0
votes

I have a large number of files which I need to make into SAS datasets. I have the names of all the files in a SAS dataset, for example:

doc_names
1. filename1
2. filename2
      .
      .
      .

So I need to access each filename, concatenate it with the path to the file and tell SAS to grab that file and make a dataset out of it.

For example, if I were doing this in R, it would look something like this:

path = 'path-to-files'
filenames = readLines('file-with-filenames.txt')
for (i in 1:length(filenames)) {
  current.file = filenames[i]
  full.file = paste0(path, current.file)
  data.set = read.csv(full.file)
}

It's basically current.file = filenames[i] portion that I can't figure out in SAS. I need to be able to make a macro variable out of a particular entry of a dataset so that I can concatenate it with the pathway and then tell SAS that it is a filename.

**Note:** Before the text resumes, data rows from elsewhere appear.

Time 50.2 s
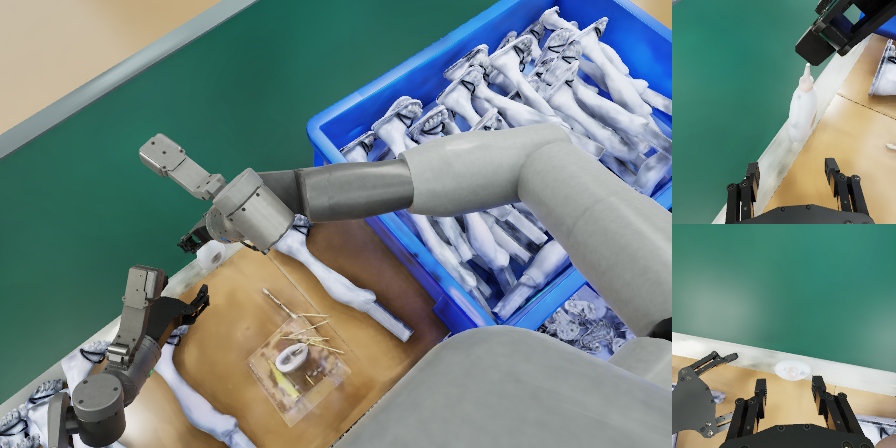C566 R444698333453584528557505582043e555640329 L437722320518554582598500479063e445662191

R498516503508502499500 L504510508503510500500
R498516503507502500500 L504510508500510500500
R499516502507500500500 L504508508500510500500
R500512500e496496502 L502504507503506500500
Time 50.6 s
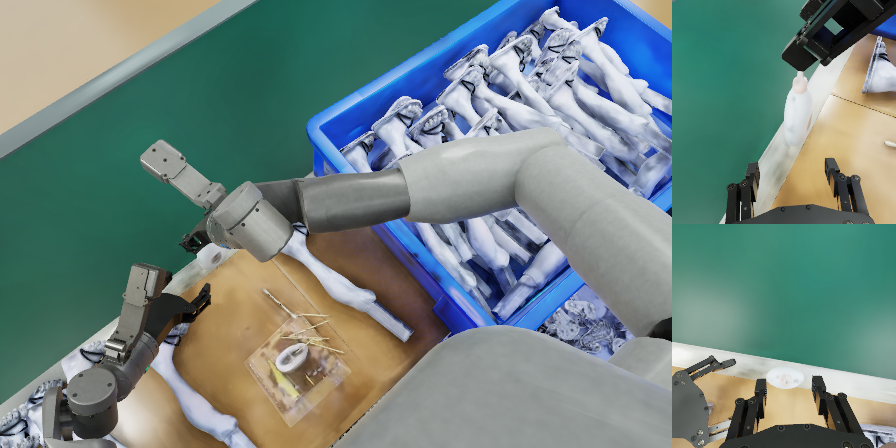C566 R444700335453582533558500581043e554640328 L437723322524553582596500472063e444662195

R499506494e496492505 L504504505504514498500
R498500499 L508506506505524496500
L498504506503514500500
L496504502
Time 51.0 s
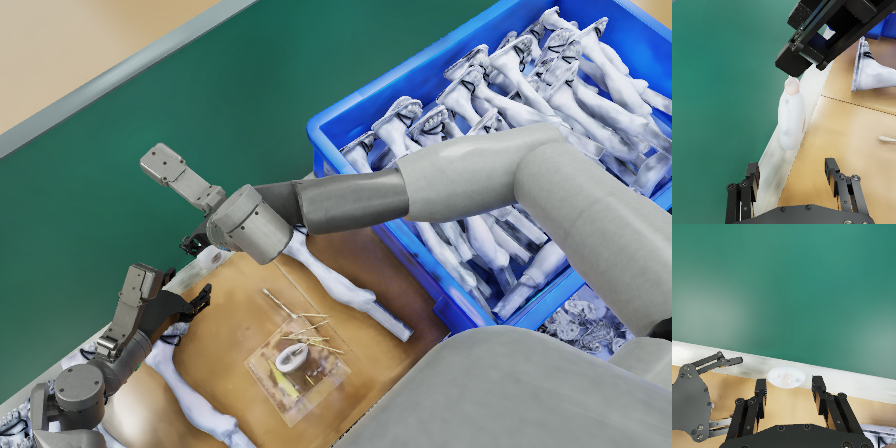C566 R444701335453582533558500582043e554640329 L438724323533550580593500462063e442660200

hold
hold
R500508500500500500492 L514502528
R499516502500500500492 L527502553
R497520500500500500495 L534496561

P.S., I am aware that I can create a new dataset entry which has the full pathway to the file. That is all well and good, but it isn't the heart of the problem.

Thanks for the help!

2
Can we assume that you do actually want X separate data sets? SAS can read all the files into a single file and identify which file it comes from in a single step - using either the wildcard and or filevar/filename options. In general, it's better to have a single dataset and use BY processing further on.Reeza

2 Answers

1
votes

Personally I find it much easier to use a data step to generate code for this type of one off programming task. So read the filenames from your file, create variables with the name of the full path to the file and what dataset name you want to import the CSV file into. Then you have all the information you need to write the PROC IMPORT statement.

filename code temp;
data filenames ;
  length path $100 filename $100 dsname $32 fullname $200 ;
  path = 'path-to-files' ;
  infile 'file-with-filenames.txt' truncover;
  input filename $100.;
  fullname=catx('/',path,filename);
  dsname = scan(filename,1,'.');
  file code ;
  put 'proc import datafile=' fullname :$quote. 'out=' dsname
    / '  dbms=dlm replace ; '
    / '  delimiter=","; '
    / 'run;'
  ;
run;
%include code / source2 ;

Also in reality I am not sure I would trust either PROC IMPORT or read.csv() to consistently convert a series of files into the same structure. If the CSV files all contain the same type of information I would just read them all into one dataset. So if your CSV files all have four variables then this data step will read them all into one data set.

data all_data ;
  length path $100 filename $100 fullname $200 ;
  path = 'path-to-files' ;
  infile 'file-with-filenames.txt' truncover;
  input filename $100.;
  fullname=catx('/',path,filename);
  infile csv filevar=fullname dsd truncover end=eof ;
  * skip the header line;
  if not eof then input ;
  do while (not eof);
    length var1 var2 8 var3 $20 var4 8 ;
    informat var2 date9.;
    input var1-var4 ;
    output;
  end;
run;
0
votes

Assuming you have a macro that contains your reading in code [e.g. %readin(file=) which contains the proc import or what have you], you have a lot of options. The easiest:

proc sql;
  select cats('%readin(file=',filename,')') 
  into :readinlist separated by ' '
  from yourdataset;
quit;

If the path is constant, you can either add that to your readin macro (hardcoded), or add it as a parameter to your readin macro, or add it to the concatenation above - whatever makes the most sense for your problem.